What’s happening: Meta announced Horizon Worlds will be removed from Quest headsets by 15 June and will survive only as a mobile app. Within 48 hours, CTO Andrew Bosworth reversed the decision on Instagram Stories, citing user feedback. The reversal changed nothing of substance. Reality Labs has accumulated $83.6 billion in cumulative operating losses since 2020. In Q4 2025, the division posted a $6.02 billion operating loss on revenue that accounted for roughly 1% of Meta’s total. Quest headset sales fell 16% year-over-year in 2025. The Horizon Worlds mobile app has 45 million downloads and $1.1 million in lifetime consumer spending. Meanwhile, Ray-Ban Meta AI glasses sold more than 7 million units in 2025. EssilorLuxottica reported that the category now drives more than a third of its quarterly revenue growth. Meta has paused the international rollout due to supply constraints and is in discussions to increase annual production capacity to up to 30 million units by the end of 2026.
TLDR:
The 48-hour reversal is the detail that tells the story: the platform is too symbolically loaded to close, but no new development is planned. It continues as a monument, not a product.
The metaverse required users to step into a new world. The Ray-Ban glasses sit on your face in the existing ones. That is not a technology distinction. It is a behaviour distinction, and it explains everything.
EssilorLuxottica licenses to Oliver Peoples, Persol, and virtually every major luxury fashion house. It is now generating meaningful hardware revenue from AI glasses. That changes the category map.
Meta, Samsung, and Google all reached the same form-factor conclusion in the same quarter: wearable, lightweight, and ambient. Three of the world’s largest technology companies converging on a single hardware thesis in a single season is the signal, not the noise.

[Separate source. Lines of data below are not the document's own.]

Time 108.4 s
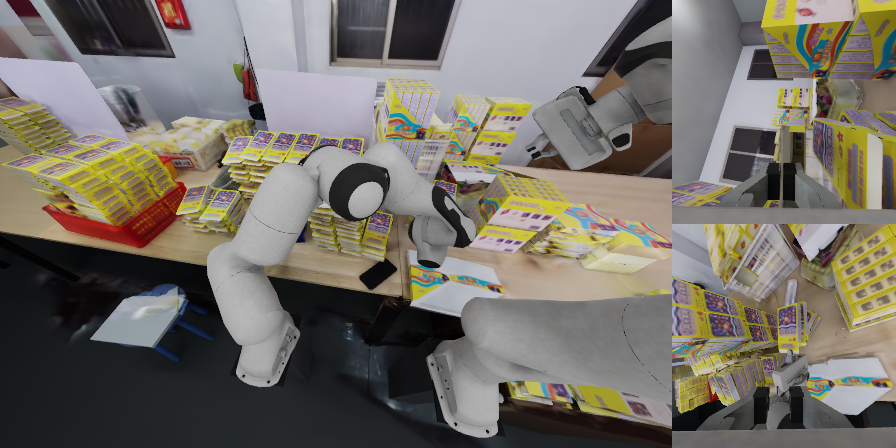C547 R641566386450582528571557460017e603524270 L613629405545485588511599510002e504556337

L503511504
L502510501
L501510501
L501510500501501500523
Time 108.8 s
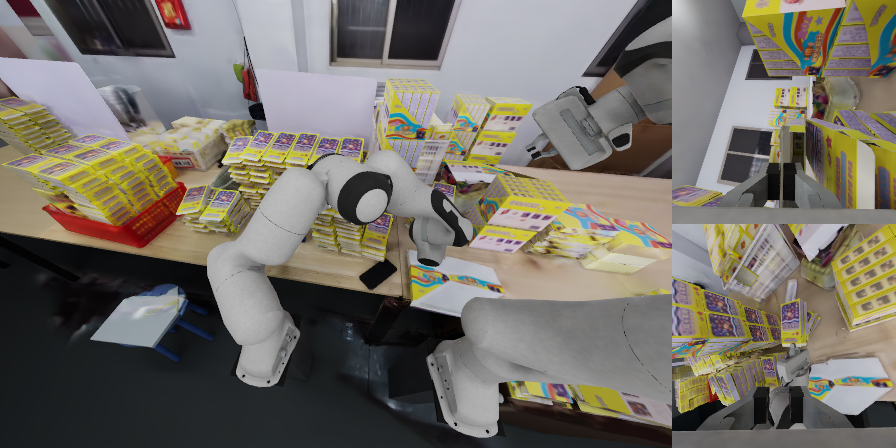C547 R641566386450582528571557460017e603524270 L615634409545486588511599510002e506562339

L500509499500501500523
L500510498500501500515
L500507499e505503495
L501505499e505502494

Reality Labs also covers AR and some AI research. The $83.6 billion figure is not purely metaverse spend. But Horizon Worlds is, and the mobile app has earned $1.1 million against it.

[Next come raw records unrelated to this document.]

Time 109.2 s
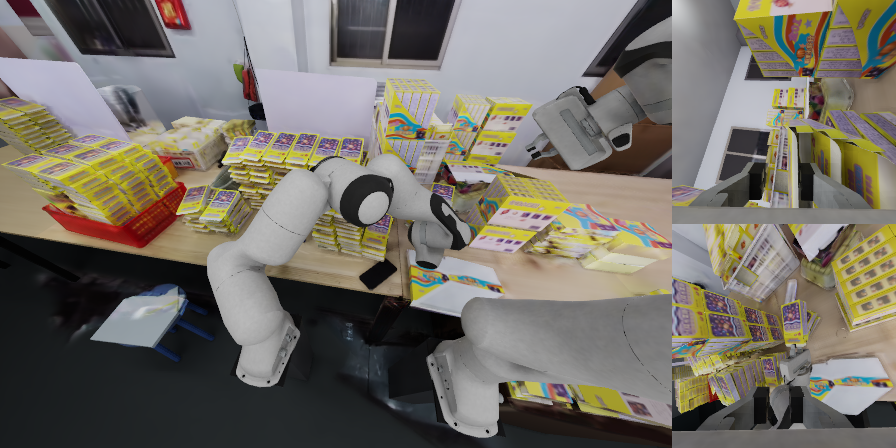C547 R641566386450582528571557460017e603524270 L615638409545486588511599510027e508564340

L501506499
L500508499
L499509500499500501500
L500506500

Why it matters: The eyewear angle is where the strategic implications are concentrated. EssilorLuxottica is the infrastructure of the premium eyewear category globally; it manufactures or licenses for the brands your customers already wear. That company is now a growth story in the technology hardware sector. For luxury houses with eyewear licensing agreements, the competitive question has shifted. The conversation about what an eyewear partnership is worth and what it means to be the frame on which the AI interface sits looks different this week than it did last.